All The Rage (07-08-15)

With the rising cost of health insurance premiums, wellness programs are all the rage.  Ten years ago many thought the addition of these programs was a sales gimmick.
        
That was then… this is now.

Those infant add-ons to insurance plans have grown into full-blown adult versions in a very short time.  Flu shots, biometric screenings, lifestyle services, smoking cessation, fitness classes, cooking and financial seminars are just some of the options in these programs.  The list of employee benefits continues to grow.
        
Insurance companies and employers are becoming creative in offering voluntary participation with incentives and penalties.  But their creativity can only go so far.  All employees aren’t the same thus their motives and wellness needs won’t be the same either.  It can be a balancing act of the triple play - physical, mental, and financial well-being.  You can’t pick just one because they are all intertwined.

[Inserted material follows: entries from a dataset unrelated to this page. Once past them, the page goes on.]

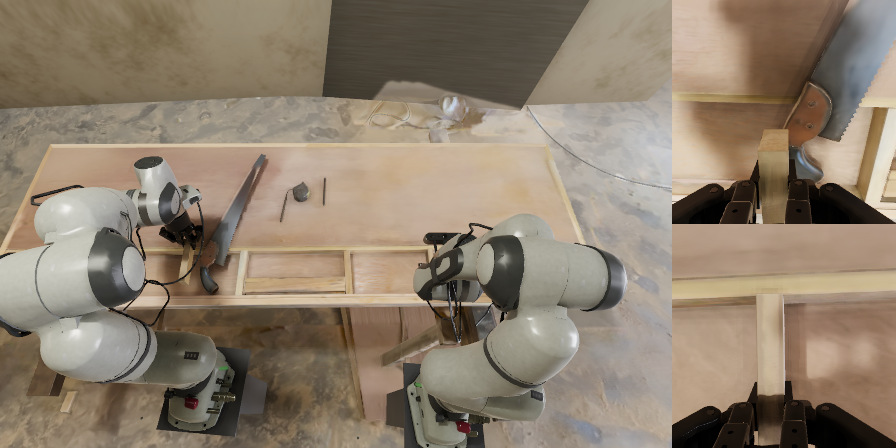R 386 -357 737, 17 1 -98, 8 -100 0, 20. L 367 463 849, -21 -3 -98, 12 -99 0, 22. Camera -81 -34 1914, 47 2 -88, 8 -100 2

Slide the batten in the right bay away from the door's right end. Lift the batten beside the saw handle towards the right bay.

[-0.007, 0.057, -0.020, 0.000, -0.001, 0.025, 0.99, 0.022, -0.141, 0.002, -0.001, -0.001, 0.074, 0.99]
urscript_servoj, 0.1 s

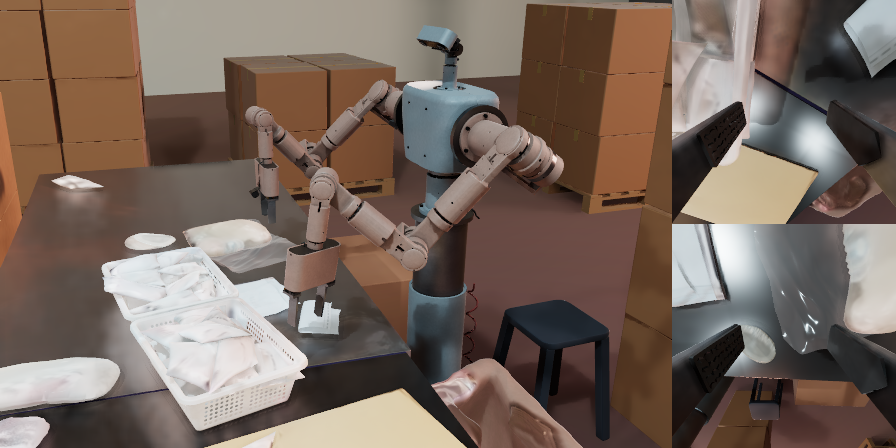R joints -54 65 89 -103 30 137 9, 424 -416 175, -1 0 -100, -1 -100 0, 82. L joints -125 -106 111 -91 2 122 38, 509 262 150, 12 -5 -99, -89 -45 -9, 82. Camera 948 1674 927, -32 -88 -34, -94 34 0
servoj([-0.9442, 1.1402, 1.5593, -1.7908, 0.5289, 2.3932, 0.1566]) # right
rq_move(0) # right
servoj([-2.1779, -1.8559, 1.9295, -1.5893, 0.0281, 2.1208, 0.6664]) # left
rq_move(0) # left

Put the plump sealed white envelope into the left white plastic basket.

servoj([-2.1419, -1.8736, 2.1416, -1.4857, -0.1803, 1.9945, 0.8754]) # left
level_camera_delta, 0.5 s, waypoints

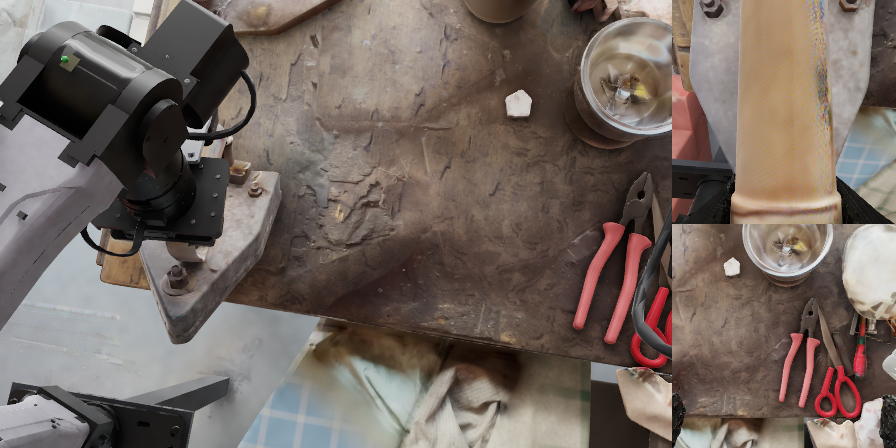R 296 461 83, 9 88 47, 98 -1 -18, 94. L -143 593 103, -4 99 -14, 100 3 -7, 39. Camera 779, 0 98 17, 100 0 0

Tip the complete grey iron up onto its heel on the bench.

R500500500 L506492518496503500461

The stress of job performance is often unavoidable.  Add the worry of meeting wellness standards, releasing confidential information in order to save money and employees have more stress on their daily activities.  Simply acknowledging these factors goes a long way toward understanding the psychological impact of wellness programs.  Some employers have power naps or quiet time which allows their staff to get away for a short period to relax and refresh.  Employers want to encourage employees to strive to be stronger in their health without discouraging and comparing their results to others.  What is right for one person may not be right for another when it comes to wellness just as every person cannot handle the same job functions.
        
Integrating a wellness plan into a corporation includes many phases that can sometimes be overlooked. While a company may give their new employees the tools to enhance their health program, longer term employees may suffer from lack of appropriate knowledge of these tools. A minimum of annual meetings are essential to a company to make sure that all of the new and long-term employees understand and utilize the benefits that are available to them. Plus, if you are a company executive, the communication to a millennial versus a baby boomer generation is different. Even communication with shift workers requires specially targeted notices to help them with sleep problems and metabolic disorders. It is important to gear your wellness environment to your audience.
        
An effective wellness program takes an investment of money and time by both employers and employees.  Putting in the effort to make sure options are adequately available will help with productivity and retention. 
        
But, most importantly, people will feel good about themselves and about where they work.

And, after all, isn’t that what we all want?